Итак, пусть верно, что одни и те же движения фибр, кончающихся в мозгу, сопровождаются у всех людей одними и теми же ощущениями; но если случится, что одни и те же предметы не произведут в мозгу людей одинаковых движений, то они, следовательно, не вызовут одинаковых ощущений в их душе. Мне же теперь кажется несомненным, что раз органы чувств неодинаково устроены у всех людей, то они и не могут получать одни и те же впечатления от одних и тех же предметов.
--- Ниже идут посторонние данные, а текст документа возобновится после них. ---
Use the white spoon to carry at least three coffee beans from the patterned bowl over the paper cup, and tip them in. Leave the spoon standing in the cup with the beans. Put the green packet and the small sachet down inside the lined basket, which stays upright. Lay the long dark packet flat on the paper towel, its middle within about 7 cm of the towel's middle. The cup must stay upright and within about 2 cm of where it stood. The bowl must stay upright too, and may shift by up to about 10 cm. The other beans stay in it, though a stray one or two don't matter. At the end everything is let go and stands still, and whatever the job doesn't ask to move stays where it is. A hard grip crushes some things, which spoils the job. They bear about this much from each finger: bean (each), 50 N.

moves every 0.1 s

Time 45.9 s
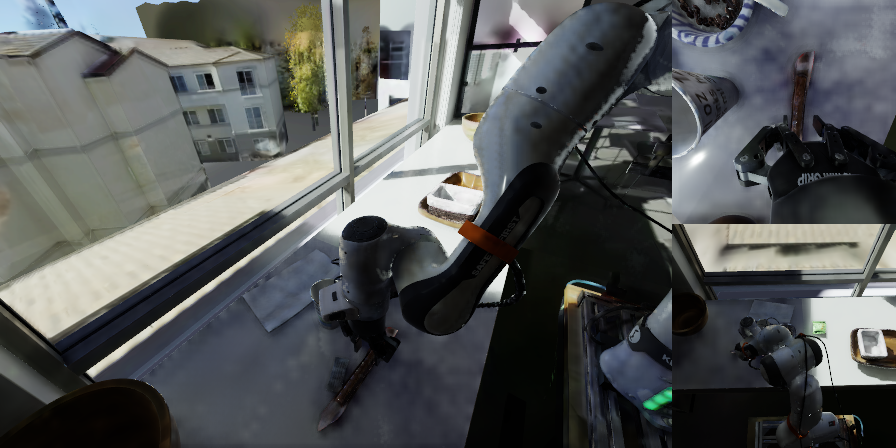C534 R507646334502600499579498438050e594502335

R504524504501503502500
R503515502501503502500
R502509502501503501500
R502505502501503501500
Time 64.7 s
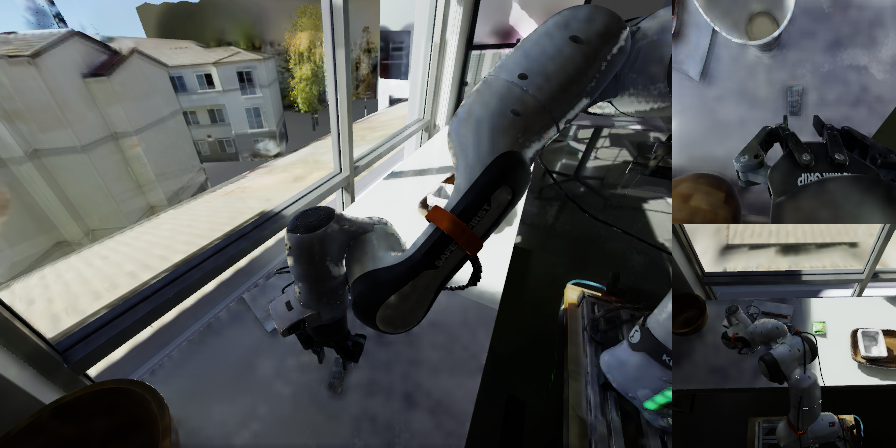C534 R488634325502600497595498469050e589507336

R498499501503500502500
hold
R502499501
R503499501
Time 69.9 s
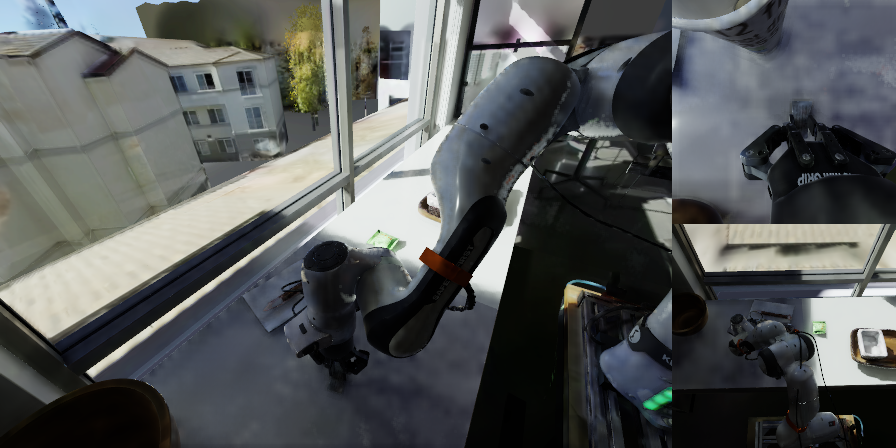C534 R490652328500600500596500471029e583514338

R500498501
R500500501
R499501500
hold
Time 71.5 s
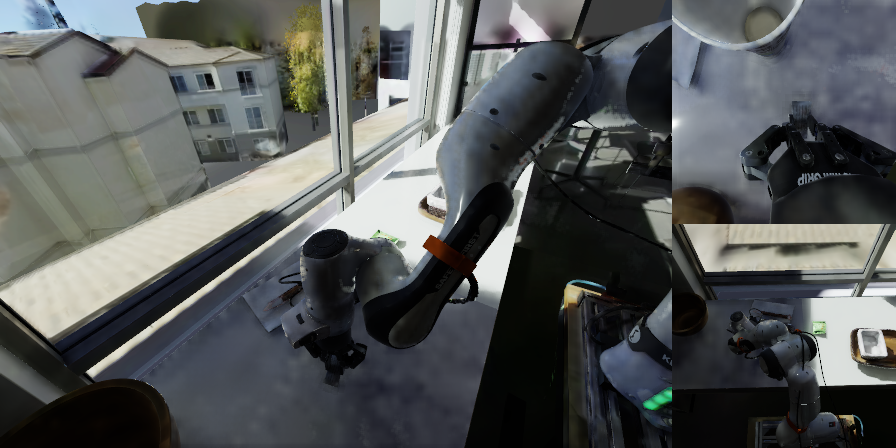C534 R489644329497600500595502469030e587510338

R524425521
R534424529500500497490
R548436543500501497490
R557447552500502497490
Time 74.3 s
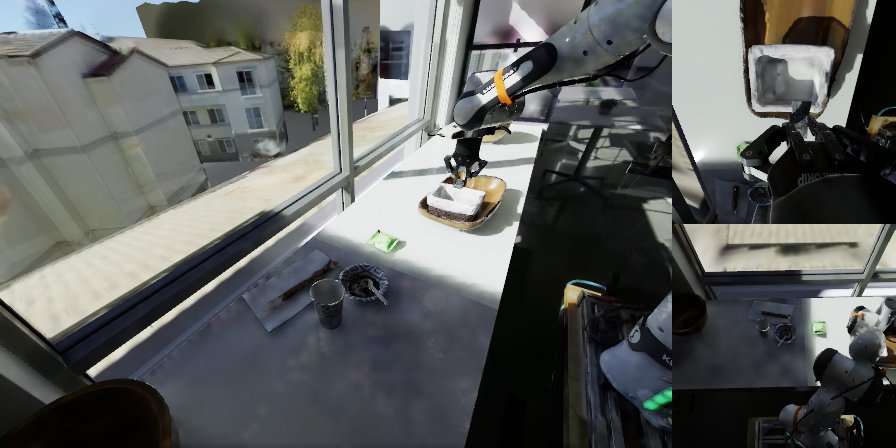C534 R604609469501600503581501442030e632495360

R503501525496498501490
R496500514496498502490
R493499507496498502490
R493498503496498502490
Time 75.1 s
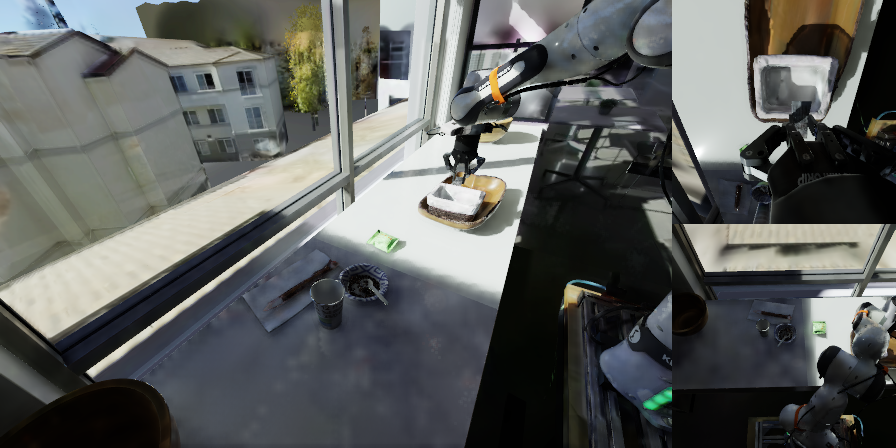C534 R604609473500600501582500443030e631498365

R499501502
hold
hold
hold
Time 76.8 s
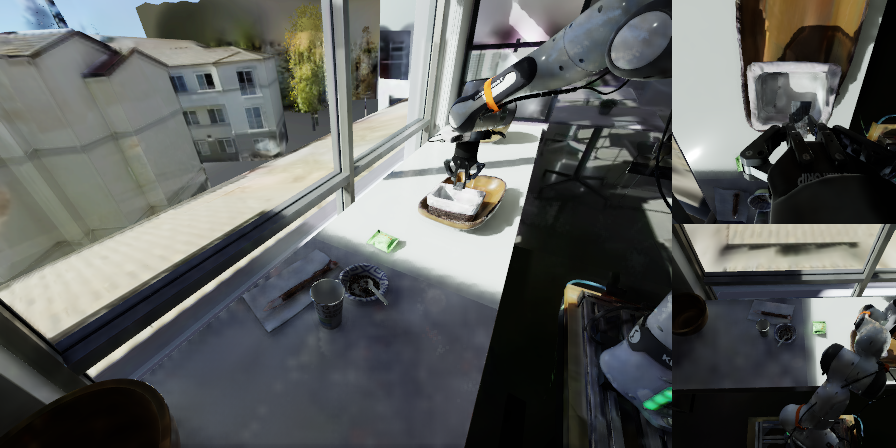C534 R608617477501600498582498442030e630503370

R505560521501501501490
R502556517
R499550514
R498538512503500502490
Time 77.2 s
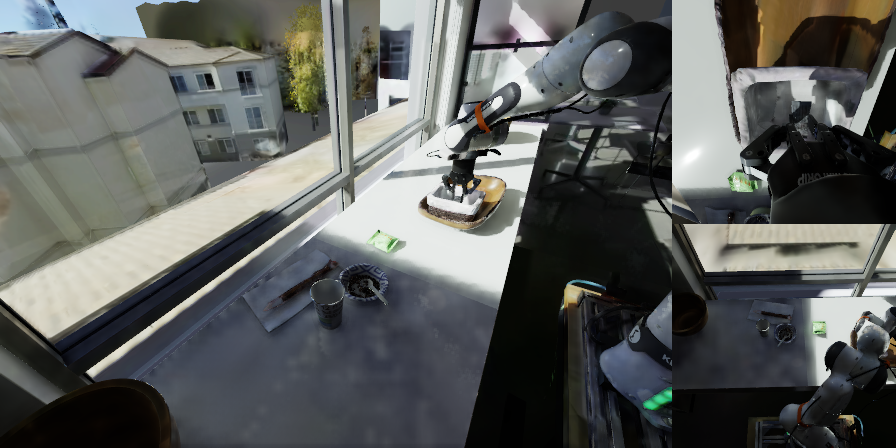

Тумаки, например, которыми угощают друг друга для потехи носильщики, способны изувечить людей слабого сложения. Один и тот же удар производит весьма различные движения, а следовательно, вызывает весьма различные ощущения у человека сильного сложения и у ребенка или у женщины слабого сложения. Итак, раз

ill

не найдется двух человек в мире, относительно которых можно было бы утверждать, что органы чувств у них совершенно одинаковы, то нельзя утверждать, чтобы нашлись два человека, которые от одних и тех же предметов получали бы совершенно одинаковые ощущения.

В этом же коренится все то поразительное разнообразие, которое мы видим в наклонностях людей. Одни очень любят музыку, другие к ней равнодушны; и даже между теми, которые любят музыку, одни любят один род ее, другие — другой, сообразно почти бесконечному разнообразию фибр слухового нерва, разнообразию в количестве крови и жизненных духов. Какая разница, например, между музыкой французской, итальянской, музыкой китайцев и других народов, а следовательно, как различен вкус у разных народов к различным родам музыки? Случается даже, что одни и те же концерты в разное время производят весьма различное впечатление; ибо когда воображение возбуждено от множества двигающихся жизненных духов, тогда гораздо приятнее слушать музыку шумную, в которой много диссонансов, чем музыку более тихую и более согласную с 'правилами и математическою точностью. Опыт это доказывает, и нетрудно указать причину этого.